Sophie Cunningham admires its broad inclusiveness and decries Peter Craven’s desire to see the parameters of the anthology narrowed. By all means make inclusion a plank of Australian literature but please may we include examples that enrich the national literature rather than make it seem (as sometimes in this anthology) a political construction. But to the attack on Craven.

There is no doubt that Peter Craven has been a gatekeeper for Lit Land — or considered himself so — for a long time. He has tended the canon rather like a gardener, weeding out the ordinary and the adventitious, encouraging variegated blooms and hardy perennials both. Which makes it, naturally, Peter Craven’s garden. He would not be so egomaniacal to suggest otherwise.

What he would say about my garden and your garden and Sophie Cunningham’s garden is that any garden is enhanced by judicious shaping.

Contrast is not the least quality of the literary garden as it sets up resonances which help us appreciate the uniqueness of each contribution. This last the Macquarie Pen Anthology of Australian Literature sought to achieve by going out of its way to break the mould of a canon set in stone or aspic.

Unfortunately, the editors have permitted their selection to be overrun by the literary equivalent of oxalis. Which is about where we should abandon the metaphor. The point is that for all its admirable intention to reshape our preconceptions about literary output in this country, the anthology in the end does not reinvigorate the notion of the national literature but arouses the suspicions of the reader instead.

Suspicions that are chiefly prompted by the inclusion of inferior material, particularly in the area of Aboriginal literature. What the anthology marks are important milestones in the inclusion of Aborigines into the polity. But that is not the business of an anthology of literature, surely.

The reader wants to be introduced to outstanding examples of the genre of Aboriginal writing to promote further exploration. All the Macquarie Pen Anthology succeeds in doing by including mediocre or inappropriate examples is creating the distinct impression that Aboriginal literature is a very poor thing indeed. W.H. Auden once defined the chief criterion for reviewing poetry: Pleasure, he said, is not an infallible guide but it is the least fallible.

The anthology in the area of Aboriginal writing does not give much pleasure. Political pieties, you feel, have been allowed to intrude upon the project.
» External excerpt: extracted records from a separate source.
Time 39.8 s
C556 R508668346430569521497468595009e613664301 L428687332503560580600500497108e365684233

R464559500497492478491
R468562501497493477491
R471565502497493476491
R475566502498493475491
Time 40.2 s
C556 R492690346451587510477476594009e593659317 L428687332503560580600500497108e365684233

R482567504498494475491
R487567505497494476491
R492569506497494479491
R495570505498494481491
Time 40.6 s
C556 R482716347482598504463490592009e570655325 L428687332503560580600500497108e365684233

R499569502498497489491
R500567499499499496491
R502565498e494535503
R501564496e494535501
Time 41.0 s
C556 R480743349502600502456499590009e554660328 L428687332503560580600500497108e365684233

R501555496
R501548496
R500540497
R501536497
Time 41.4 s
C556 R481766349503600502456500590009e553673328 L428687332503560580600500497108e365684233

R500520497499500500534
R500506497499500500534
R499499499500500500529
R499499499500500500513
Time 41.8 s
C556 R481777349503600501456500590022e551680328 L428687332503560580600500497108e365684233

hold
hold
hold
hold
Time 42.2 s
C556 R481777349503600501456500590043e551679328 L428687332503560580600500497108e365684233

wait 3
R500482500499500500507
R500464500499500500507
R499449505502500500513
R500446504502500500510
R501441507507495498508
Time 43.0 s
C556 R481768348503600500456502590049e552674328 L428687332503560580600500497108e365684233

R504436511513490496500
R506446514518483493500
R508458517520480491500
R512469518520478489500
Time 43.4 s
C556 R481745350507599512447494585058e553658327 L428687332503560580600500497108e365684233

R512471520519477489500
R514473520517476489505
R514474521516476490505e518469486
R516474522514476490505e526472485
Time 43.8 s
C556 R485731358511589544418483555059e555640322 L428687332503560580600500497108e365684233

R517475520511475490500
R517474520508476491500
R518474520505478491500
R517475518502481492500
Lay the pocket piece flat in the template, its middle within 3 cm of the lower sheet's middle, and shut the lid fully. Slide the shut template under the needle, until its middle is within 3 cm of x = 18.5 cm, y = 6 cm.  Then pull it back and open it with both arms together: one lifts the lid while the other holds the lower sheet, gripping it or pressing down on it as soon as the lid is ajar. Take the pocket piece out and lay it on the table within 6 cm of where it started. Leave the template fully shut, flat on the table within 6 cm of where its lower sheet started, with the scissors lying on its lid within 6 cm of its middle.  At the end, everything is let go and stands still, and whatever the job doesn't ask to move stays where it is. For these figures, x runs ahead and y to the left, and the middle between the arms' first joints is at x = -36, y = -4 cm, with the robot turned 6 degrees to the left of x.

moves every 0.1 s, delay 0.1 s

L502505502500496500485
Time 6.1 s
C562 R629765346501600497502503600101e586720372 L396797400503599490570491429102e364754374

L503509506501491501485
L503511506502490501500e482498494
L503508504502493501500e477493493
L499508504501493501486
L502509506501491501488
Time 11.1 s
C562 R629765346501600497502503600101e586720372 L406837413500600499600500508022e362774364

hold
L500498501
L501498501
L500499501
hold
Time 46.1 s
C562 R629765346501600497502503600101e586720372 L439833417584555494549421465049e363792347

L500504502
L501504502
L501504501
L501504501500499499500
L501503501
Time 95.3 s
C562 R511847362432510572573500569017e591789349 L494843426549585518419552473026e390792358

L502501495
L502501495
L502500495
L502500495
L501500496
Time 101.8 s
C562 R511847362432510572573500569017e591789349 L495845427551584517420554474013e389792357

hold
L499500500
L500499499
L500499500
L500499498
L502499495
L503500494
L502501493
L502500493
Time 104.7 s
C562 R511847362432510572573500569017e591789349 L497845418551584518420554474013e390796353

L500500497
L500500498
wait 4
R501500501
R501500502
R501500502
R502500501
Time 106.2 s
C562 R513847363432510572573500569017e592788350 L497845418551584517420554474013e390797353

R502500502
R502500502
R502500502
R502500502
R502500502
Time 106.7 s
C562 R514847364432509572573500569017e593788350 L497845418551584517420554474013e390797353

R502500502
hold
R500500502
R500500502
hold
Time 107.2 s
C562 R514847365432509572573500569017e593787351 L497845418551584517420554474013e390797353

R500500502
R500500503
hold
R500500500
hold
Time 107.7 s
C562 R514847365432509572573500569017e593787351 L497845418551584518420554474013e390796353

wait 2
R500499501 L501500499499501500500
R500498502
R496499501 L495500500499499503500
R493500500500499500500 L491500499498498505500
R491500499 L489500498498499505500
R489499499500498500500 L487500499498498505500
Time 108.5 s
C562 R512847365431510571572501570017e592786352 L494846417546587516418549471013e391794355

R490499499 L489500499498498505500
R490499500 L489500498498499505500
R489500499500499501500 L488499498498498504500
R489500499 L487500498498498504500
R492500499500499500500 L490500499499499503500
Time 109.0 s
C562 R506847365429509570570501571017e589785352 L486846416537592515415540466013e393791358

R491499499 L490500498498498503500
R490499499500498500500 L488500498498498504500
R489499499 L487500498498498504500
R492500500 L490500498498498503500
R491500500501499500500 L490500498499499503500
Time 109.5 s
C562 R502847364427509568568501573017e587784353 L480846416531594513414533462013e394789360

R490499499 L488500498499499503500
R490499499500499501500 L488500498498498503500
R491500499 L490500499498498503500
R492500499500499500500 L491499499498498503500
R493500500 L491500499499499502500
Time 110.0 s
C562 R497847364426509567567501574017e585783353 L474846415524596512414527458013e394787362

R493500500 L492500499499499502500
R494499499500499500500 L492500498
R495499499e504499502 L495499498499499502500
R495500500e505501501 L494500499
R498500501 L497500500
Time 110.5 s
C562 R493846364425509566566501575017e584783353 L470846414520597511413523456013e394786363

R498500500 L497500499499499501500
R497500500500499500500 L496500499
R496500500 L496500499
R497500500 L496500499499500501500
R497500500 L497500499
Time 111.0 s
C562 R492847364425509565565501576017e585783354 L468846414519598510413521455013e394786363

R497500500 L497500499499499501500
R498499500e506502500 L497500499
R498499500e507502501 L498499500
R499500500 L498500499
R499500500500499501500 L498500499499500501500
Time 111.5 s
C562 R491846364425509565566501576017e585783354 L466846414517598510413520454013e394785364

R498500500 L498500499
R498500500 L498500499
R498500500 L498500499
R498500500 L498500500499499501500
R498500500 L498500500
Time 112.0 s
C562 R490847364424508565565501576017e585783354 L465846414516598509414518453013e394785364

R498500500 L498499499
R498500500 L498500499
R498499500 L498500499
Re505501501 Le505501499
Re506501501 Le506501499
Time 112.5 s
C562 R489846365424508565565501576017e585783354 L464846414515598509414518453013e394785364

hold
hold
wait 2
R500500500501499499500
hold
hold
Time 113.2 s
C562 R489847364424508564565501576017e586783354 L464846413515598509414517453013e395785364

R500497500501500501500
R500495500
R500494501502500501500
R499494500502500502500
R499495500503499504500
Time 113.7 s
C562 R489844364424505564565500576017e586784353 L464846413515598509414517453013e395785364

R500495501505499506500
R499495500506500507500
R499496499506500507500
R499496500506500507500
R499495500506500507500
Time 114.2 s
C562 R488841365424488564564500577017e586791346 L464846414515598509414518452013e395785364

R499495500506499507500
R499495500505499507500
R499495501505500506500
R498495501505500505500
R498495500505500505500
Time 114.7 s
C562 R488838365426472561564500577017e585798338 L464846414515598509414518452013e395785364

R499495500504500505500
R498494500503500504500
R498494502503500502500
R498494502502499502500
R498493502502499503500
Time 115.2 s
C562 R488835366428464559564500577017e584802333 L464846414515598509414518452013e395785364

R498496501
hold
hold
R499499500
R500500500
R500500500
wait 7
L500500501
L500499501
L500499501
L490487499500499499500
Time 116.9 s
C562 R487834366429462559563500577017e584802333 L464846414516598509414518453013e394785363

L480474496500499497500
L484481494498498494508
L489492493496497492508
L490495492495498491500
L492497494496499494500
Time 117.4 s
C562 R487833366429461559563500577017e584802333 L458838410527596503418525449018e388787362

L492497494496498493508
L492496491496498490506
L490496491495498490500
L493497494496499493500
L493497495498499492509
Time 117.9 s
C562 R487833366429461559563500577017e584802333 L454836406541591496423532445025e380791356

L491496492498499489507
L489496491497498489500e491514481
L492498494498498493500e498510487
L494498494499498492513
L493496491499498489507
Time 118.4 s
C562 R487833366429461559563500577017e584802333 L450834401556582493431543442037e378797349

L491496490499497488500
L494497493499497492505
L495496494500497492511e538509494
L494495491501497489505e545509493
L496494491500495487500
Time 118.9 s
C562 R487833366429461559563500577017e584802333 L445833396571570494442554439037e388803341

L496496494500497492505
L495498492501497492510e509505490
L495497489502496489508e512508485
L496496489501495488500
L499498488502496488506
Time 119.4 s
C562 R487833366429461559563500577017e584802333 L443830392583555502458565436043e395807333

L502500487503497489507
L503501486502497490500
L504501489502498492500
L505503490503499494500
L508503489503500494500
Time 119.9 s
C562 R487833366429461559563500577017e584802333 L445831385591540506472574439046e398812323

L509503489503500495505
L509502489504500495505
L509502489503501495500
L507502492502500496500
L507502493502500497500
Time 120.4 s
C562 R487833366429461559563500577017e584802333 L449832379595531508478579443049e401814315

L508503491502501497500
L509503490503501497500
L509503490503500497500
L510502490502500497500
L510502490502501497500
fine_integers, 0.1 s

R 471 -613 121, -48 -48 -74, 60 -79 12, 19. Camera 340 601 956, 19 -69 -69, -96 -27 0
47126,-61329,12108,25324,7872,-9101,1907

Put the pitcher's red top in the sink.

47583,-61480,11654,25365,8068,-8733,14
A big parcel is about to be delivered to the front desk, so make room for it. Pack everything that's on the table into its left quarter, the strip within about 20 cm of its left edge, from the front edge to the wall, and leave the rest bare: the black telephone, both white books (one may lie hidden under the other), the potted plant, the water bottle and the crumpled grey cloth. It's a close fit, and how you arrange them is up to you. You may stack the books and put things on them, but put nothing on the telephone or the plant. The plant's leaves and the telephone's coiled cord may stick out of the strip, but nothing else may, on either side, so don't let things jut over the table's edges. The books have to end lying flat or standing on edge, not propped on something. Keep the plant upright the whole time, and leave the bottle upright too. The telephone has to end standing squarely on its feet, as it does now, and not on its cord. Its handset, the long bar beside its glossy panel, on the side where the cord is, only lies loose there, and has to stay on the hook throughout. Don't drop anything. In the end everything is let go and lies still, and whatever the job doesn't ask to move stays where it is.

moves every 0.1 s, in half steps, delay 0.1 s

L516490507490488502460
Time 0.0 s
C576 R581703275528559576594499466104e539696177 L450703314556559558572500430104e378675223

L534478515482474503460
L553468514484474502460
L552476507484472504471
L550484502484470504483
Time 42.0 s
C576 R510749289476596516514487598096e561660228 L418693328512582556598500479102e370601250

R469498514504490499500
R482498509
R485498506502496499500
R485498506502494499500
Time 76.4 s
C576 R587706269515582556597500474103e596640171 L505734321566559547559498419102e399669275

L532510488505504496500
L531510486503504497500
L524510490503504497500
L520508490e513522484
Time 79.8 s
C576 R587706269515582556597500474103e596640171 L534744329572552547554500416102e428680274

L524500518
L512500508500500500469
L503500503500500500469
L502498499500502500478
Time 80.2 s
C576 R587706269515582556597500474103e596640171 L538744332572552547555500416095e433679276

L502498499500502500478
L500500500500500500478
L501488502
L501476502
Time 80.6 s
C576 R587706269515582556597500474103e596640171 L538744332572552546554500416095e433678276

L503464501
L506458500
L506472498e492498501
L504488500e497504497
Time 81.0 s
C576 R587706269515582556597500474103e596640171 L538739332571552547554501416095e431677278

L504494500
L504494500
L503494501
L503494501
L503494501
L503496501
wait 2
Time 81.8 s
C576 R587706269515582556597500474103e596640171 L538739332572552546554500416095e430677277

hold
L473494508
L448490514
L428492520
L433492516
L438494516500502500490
As for Peter Craven, as a canoniser (pun intended) he will know to anticipate the brickbats. But really all Craven is doing is offering an opinion, backed up, of course, by voluminous reading and a polemical prose style. More power to him.

While you might not agree with certain aspects of his assessments (the prose balloons flatulently with some pet enthusiasms) at least he provides something to react against.

Too often the Lit Biz is left in the hands of publicists who regard book reviewers as part of the publicity machine. One consequence is that we are swamped with the worthy second-rate, as Cyril Connolly termed it, or the frankly bad.

Craven sets a standard with which we are free to disagree — and that without, in this case, inferring he is racist.